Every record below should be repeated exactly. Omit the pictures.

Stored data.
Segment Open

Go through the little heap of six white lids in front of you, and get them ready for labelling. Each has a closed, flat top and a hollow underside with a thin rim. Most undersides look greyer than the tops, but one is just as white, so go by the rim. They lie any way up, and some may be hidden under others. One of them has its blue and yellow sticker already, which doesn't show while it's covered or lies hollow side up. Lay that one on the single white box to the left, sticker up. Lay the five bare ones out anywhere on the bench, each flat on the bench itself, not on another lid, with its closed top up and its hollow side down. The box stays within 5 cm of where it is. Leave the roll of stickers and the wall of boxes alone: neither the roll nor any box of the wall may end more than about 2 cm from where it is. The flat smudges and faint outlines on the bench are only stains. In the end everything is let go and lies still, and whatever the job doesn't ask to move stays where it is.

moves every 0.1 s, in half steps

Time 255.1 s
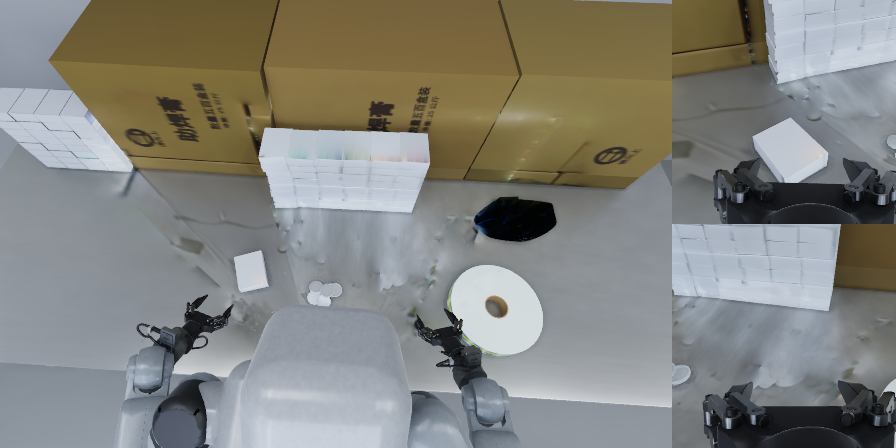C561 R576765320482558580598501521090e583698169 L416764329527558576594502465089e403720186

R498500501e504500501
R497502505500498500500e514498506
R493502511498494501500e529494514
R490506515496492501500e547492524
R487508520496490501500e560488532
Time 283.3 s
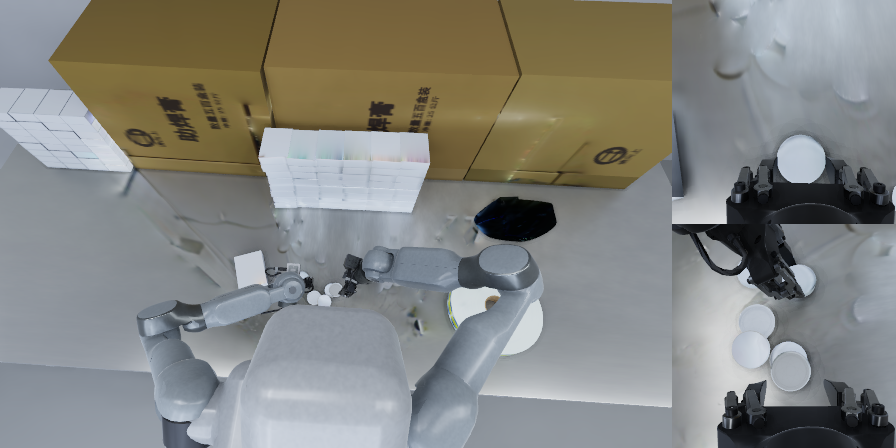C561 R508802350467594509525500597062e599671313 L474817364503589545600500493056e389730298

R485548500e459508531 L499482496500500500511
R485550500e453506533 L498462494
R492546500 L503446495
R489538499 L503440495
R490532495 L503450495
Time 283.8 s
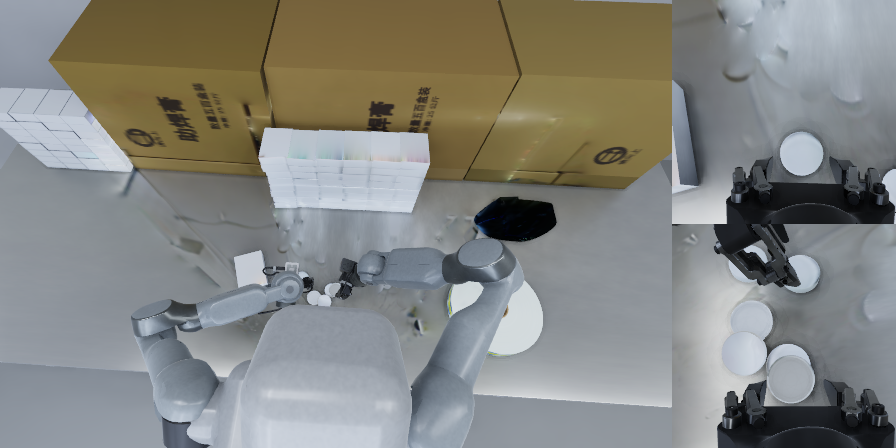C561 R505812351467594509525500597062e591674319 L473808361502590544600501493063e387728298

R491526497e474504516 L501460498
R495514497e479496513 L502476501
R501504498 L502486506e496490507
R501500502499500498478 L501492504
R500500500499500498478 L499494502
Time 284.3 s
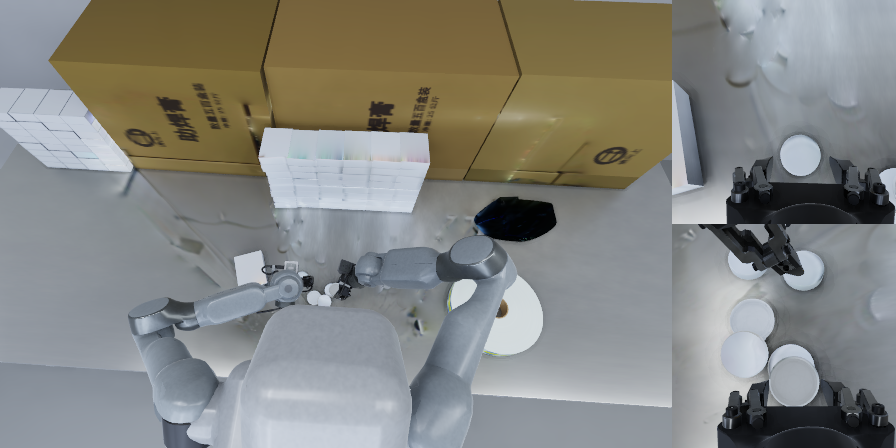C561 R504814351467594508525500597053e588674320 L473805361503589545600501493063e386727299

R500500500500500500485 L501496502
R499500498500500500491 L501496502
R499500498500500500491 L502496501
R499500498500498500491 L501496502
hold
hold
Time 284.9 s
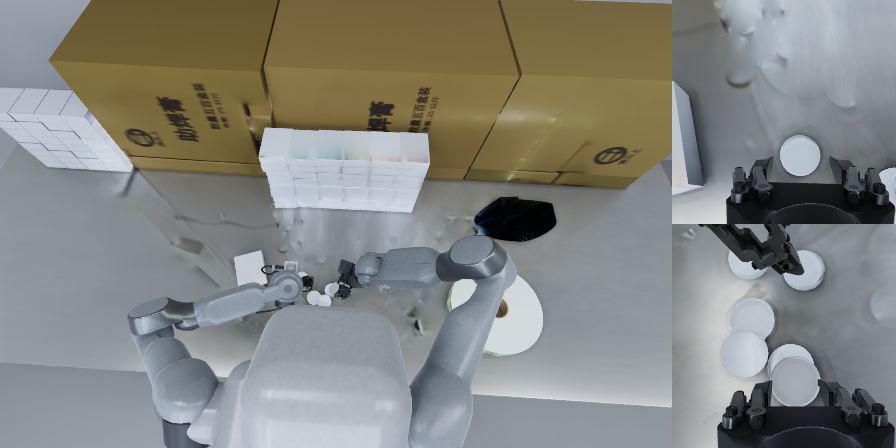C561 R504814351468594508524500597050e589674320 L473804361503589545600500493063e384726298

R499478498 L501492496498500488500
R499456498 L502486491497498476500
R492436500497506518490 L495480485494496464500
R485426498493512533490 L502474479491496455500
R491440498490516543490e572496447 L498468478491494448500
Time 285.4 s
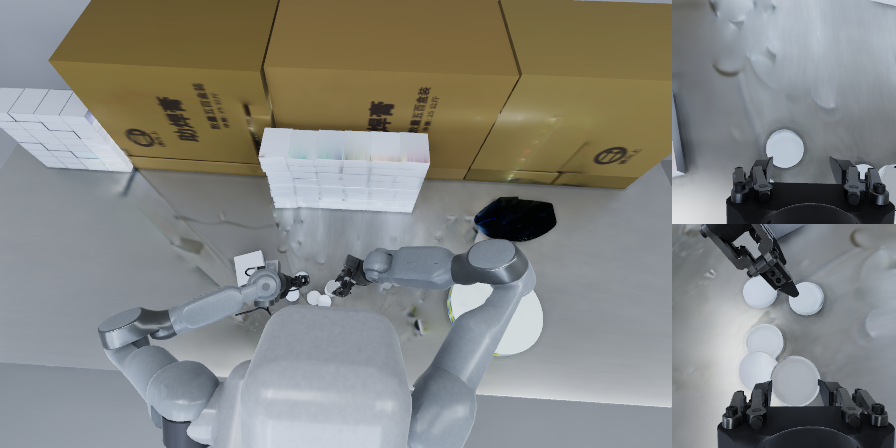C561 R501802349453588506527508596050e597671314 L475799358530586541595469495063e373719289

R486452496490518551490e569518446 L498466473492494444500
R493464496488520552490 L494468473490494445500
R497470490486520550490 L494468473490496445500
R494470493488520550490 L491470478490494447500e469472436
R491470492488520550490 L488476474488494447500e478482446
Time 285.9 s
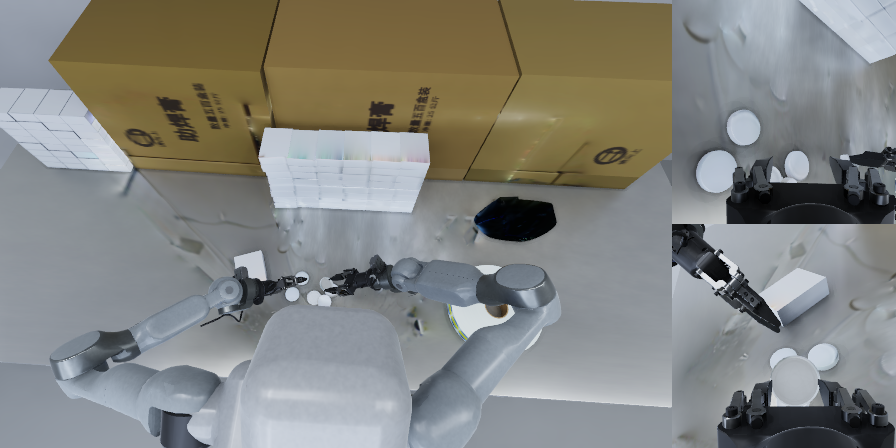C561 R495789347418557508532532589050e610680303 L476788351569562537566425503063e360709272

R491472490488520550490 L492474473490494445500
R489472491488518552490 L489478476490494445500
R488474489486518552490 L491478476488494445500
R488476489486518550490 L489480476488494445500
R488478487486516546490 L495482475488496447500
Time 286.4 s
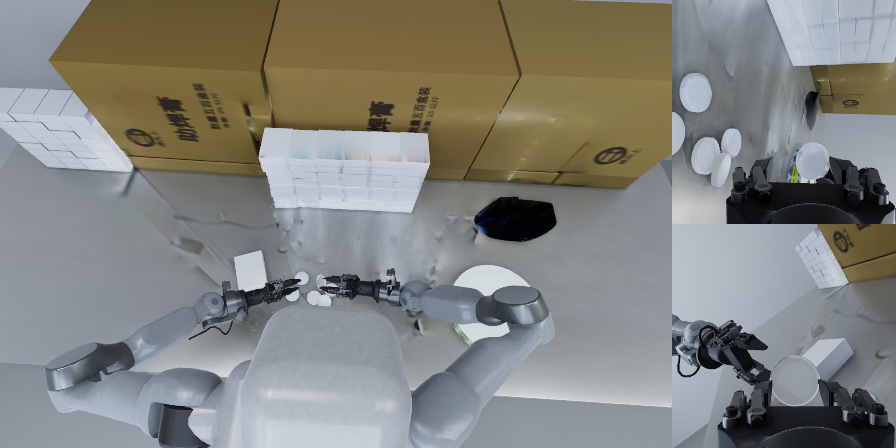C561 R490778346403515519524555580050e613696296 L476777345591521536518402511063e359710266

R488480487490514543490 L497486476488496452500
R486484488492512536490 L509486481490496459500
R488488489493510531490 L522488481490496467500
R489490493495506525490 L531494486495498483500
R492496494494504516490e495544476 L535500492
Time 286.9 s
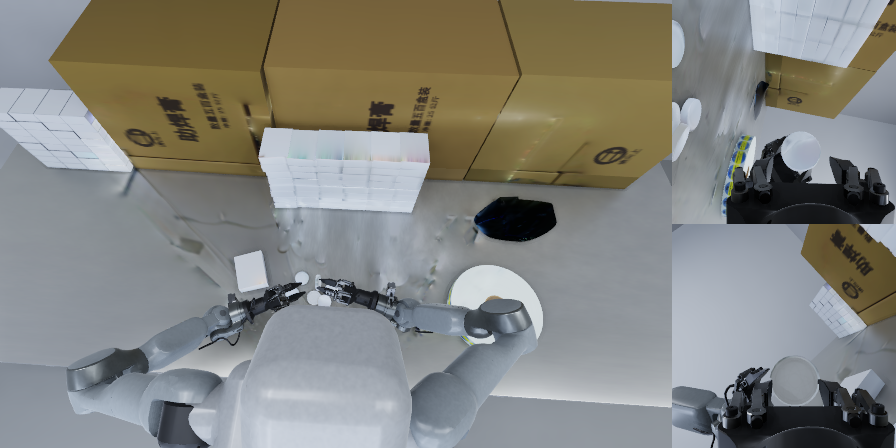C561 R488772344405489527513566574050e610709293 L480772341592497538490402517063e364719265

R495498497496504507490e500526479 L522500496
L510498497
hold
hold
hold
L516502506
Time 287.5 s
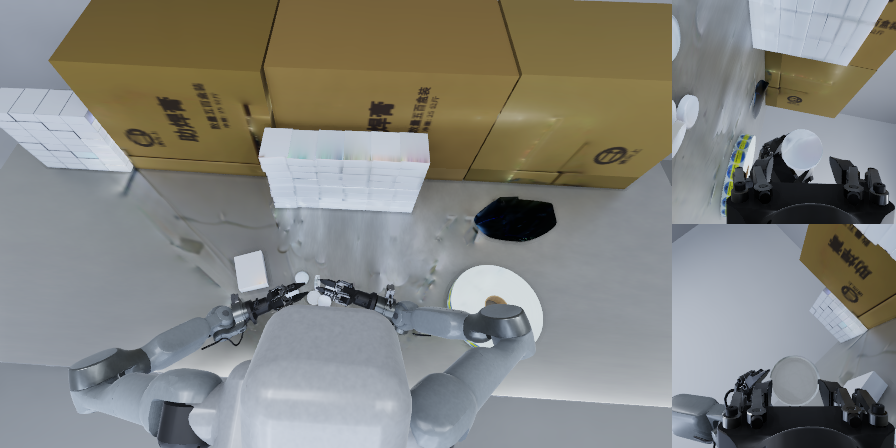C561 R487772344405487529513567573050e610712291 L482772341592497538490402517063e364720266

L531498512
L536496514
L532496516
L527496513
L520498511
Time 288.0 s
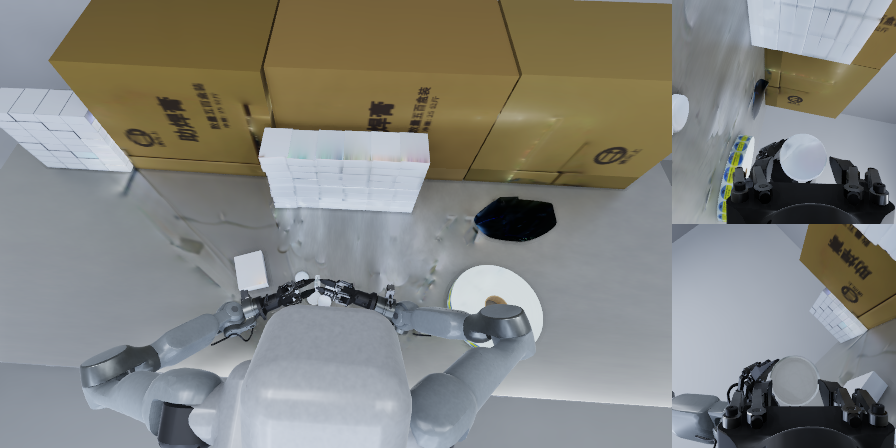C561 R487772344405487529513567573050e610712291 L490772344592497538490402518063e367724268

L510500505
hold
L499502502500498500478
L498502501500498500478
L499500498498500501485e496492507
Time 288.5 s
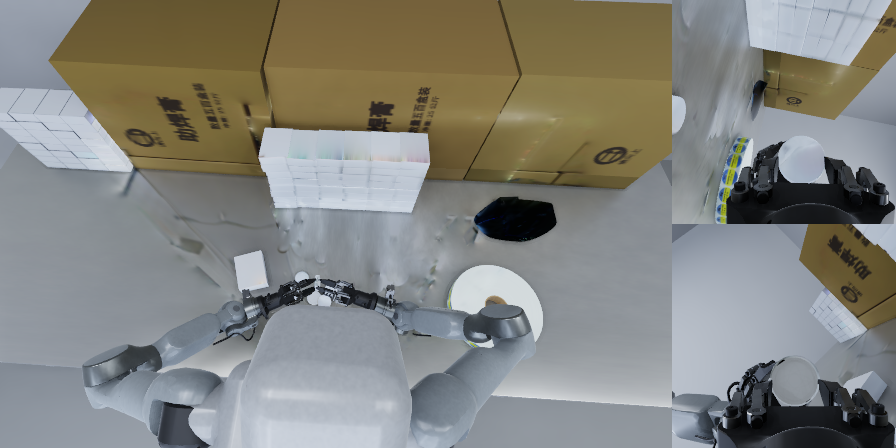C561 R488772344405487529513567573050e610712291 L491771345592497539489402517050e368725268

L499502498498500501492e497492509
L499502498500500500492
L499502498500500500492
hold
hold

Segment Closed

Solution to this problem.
Go through the little heap of six white lids in front of you, and get them ready for labelling. Each has a closed, flat top and a hollow underside with a thin rim. Most undersides look greyer than the tops, but one is just as white, so go by the rim. They lie any way up, and some may be hidden under others. One of them has its blue and yellow sticker already, which doesn't show while it's covered or lies hollow side up. Lay that one on the single white box to the left, sticker up. Lay the five bare ones out anywhere on the bench, each flat on the bench itself, not on another lid, with its closed top up and its hollow side down. The box stays within 5 cm of where it is. Leave the roll of stickers and the wall of boxes alone: neither the roll nor any box of the wall may end more than about 2 cm from where it is. The flat smudges and faint outlines on the bench are only stains. In the end everything is let go and lies still, and whatever the job doesn't ask to move stays where it is.

moves every 0.1 s, in half steps

Time 255.1 s
C561 R576765320482558580598501521090e583698169 L416764329527558576594502465089e403720186

R498500501e504500501
R497502505500498500500e514498506
R493502511498494501500e529494514
R490506515496492501500e547492524
R487508520496490501500e560488532
Time 283.3 s
C561 R508802350467594509525500597062e599671313 L474817364503589545600500493056e389730298

R485548500e459508531 L499482496500500500511
R485550500e453506533 L498462494
R492546500 L503446495
R489538499 L503440495
R490532495 L503450495
Time 283.8 s
C561 R505812351467594509525500597062e591674319 L473808361502590544600501493063e387728298

R491526497e474504516 L501460498
R495514497e479496513 L502476501
R501504498 L502486506e496490507
R501500502499500498478 L501492504
R500500500499500498478 L499494502
Time 284.3 s
C561 R504814351467594508525500597053e588674320 L473805361503589545600501493063e386727299

R500500500500500500485 L501496502
R499500498500500500491 L501496502
R499500498500500500491 L502496501
R499500498500498500491 L501496502
hold
hold
Time 284.9 s
C561 R504814351468594508524500597050e589674320 L473804361503589545600500493063e384726298

R499478498 L501492496498500488500
R499456498 L502486491497498476500
R492436500497506518490 L495480485494496464500
R485426498493512533490 L502474479491496455500
R491440498490516543490e572496447 L498468478491494448500
Time 285.4 s
C561 R501802349453588506527508596050e597671314 L475799358530586541595469495063e373719289

R486452496490518551490e569518446 L498466473492494444500
R493464496488520552490 L494468473490494445500
R497470490486520550490 L494468473490496445500
R494470493488520550490 L491470478490494447500e469472436
R491470492488520550490 L488476474488494447500e478482446
Time 285.9 s
C561 R495789347418557508532532589050e610680303 L476788351569562537566425503063e360709272

R491472490488520550490 L492474473490494445500
R489472491488518552490 L489478476490494445500
R488474489486518552490 L491478476488494445500
R488476489486518550490 L489480476488494445500
R488478487486516546490 L495482475488496447500
Time 286.4 s
C561 R490778346403515519524555580050e613696296 L476777345591521536518402511063e359710266

R488480487490514543490 L497486476488496452500
R486484488492512536490 L509486481490496459500
R488488489493510531490 L522488481490496467500
R489490493495506525490 L531494486495498483500
R492496494494504516490e495544476 L535500492
Time 286.9 s
C561 R488772344405489527513566574050e610709293 L480772341592497538490402517063e364719265

R495498497496504507490e500526479 L522500496
L510498497
hold
hold
hold
L516502506
Time 287.5 s
C561 R487772344405487529513567573050e610712291 L482772341592497538490402517063e364720266

L531498512
L536496514
L532496516
L527496513
L520498511
Time 288.0 s
C561 R487772344405487529513567573050e610712291 L490772344592497538490402518063e367724268

L510500505
hold
L499502502500498500478
L498502501500498500478
L499500498498500501485e496492507
Time 288.5 s
C561 R488772344405487529513567573050e610712291 L491771345592497539489402517050e368725268

L499502498498500501492e497492509
L499502498500500500492
L499502498500500500492
hold
hold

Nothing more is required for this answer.